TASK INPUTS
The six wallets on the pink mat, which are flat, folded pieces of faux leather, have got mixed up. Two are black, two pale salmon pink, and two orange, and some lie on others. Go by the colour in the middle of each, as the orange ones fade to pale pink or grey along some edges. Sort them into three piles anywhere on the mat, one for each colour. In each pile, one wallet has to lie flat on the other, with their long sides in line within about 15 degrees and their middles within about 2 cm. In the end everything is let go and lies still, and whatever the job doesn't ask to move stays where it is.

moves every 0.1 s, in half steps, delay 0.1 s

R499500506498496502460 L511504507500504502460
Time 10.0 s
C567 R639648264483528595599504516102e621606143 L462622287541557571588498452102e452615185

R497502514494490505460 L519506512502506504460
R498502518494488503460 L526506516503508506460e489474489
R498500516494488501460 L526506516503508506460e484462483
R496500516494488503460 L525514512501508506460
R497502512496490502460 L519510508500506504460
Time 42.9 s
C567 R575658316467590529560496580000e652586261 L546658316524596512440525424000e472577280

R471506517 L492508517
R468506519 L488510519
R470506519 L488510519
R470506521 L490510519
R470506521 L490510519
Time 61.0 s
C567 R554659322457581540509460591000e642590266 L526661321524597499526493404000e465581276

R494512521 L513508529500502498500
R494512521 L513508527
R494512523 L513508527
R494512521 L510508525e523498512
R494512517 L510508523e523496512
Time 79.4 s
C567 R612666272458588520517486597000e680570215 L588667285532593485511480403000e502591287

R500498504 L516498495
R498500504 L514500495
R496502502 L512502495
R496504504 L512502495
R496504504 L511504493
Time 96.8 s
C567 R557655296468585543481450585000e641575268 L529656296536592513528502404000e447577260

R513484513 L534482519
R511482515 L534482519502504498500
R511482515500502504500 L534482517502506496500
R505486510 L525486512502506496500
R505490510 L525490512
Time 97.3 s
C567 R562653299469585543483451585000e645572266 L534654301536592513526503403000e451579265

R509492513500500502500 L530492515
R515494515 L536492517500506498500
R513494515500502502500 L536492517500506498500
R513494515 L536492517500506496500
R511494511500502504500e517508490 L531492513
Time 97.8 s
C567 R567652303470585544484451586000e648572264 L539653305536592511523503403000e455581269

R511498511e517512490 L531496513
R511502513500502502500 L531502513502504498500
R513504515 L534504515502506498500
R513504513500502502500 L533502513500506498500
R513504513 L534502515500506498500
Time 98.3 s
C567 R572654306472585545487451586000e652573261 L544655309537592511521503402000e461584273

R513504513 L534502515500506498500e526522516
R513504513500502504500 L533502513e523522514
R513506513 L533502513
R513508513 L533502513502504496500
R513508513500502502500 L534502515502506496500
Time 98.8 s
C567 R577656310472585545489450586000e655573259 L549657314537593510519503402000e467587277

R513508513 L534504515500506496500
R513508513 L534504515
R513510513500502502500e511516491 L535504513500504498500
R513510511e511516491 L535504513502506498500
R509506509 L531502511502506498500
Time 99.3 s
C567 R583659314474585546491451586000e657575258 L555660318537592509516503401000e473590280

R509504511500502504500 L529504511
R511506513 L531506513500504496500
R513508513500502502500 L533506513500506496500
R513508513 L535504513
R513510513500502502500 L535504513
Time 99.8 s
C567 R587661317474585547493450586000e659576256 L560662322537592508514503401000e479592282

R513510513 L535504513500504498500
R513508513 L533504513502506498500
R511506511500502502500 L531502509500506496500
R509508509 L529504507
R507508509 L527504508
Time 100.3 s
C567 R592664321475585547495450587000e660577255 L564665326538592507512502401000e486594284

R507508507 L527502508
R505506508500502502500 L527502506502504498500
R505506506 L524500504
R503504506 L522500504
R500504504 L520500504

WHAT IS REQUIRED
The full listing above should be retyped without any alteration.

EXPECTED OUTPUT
The six wallets on the pink mat, which are flat, folded pieces of faux leather, have got mixed up. Two are black, two pale salmon pink, and two orange, and some lie on others. Go by the colour in the middle of each, as the orange ones fade to pale pink or grey along some edges. Sort them into three piles anywhere on the mat, one for each colour. In each pile, one wallet has to lie flat on the other, with their long sides in line within about 15 degrees and their middles within about 2 cm. In the end everything is let go and lies still, and whatever the job doesn't ask to move stays where it is.

moves every 0.1 s, in half steps, delay 0.1 s

R499500506498496502460 L511504507500504502460
Time 10.0 s
C567 R639648264483528595599504516102e621606143 L462622287541557571588498452102e452615185

R497502514494490505460 L519506512502506504460
R498502518494488503460 L526506516503508506460e489474489
R498500516494488501460 L526506516503508506460e484462483
R496500516494488503460 L525514512501508506460
R497502512496490502460 L519510508500506504460
Time 42.9 s
C567 R575658316467590529560496580000e652586261 L546658316524596512440525424000e472577280

R471506517 L492508517
R468506519 L488510519
R470506519 L488510519
R470506521 L490510519
R470506521 L490510519
Time 61.0 s
C567 R554659322457581540509460591000e642590266 L526661321524597499526493404000e465581276

R494512521 L513508529500502498500
R494512521 L513508527
R494512523 L513508527
R494512521 L510508525e523498512
R494512517 L510508523e523496512
Time 79.4 s
C567 R612666272458588520517486597000e680570215 L588667285532593485511480403000e502591287

R500498504 L516498495
R498500504 L514500495
R496502502 L512502495
R496504504 L512502495
R496504504 L511504493
Time 96.8 s
C567 R557655296468585543481450585000e641575268 L529656296536592513528502404000e447577260

R513484513 L534482519
R511482515 L534482519502504498500
R511482515500502504500 L534482517502506496500
R505486510 L525486512502506496500
R505490510 L525490512
Time 97.3 s
C567 R562653299469585543483451585000e645572266 L534654301536592513526503403000e451579265

R509492513500500502500 L530492515
R515494515 L536492517500506498500
R513494515500502502500 L536492517500506498500
R513494515 L536492517500506496500
R511494511500502504500e517508490 L531492513
Time 97.8 s
C567 R567652303470585544484451586000e648572264 L539653305536592511523503403000e455581269

R511498511e517512490 L531496513
R511502513500502502500 L531502513502504498500
R513504515 L534504515502506498500
R513504513500502502500 L533502513500506498500
R513504513 L534502515500506498500
Time 98.3 s
C567 R572654306472585545487451586000e652573261 L544655309537592511521503402000e461584273

R513504513 L534502515500506498500e526522516
R513504513500502504500 L533502513e523522514
R513506513 L533502513
R513508513 L533502513502504496500
R513508513500502502500 L534502515502506496500
Time 98.8 s
C567 R577656310472585545489450586000e655573259 L549657314537593510519503402000e467587277

R513508513 L534504515500506496500
R513508513 L534504515
R513510513500502502500e511516491 L535504513500504498500
R513510511e511516491 L535504513502506498500
R509506509 L531502511502506498500
Time 99.3 s
C567 R583659314474585546491451586000e657575258 L555660318537592509516503401000e473590280

R509504511500502504500 L529504511
R511506513 L531506513500504496500
R513508513500502502500 L533506513500506496500
R513508513 L535504513
R513510513500502502500 L535504513
Time 99.8 s
C567 R587661317474585547493450586000e659576256 L560662322537592508514503401000e479592282

R513510513 L535504513500504498500
R513508513 L533504513502506498500
R511506511500502502500 L531502509500506496500
R509508509 L529504507
R507508509 L527504508
Time 100.3 s
C567 R592664321475585547495450587000e660577255 L564665326538592507512502401000e486594284

R507508507 L527502508
R505506508500502502500 L527502506502504498500
R505506506 L524500504
R503504506 L522500504
R500504504 L520500504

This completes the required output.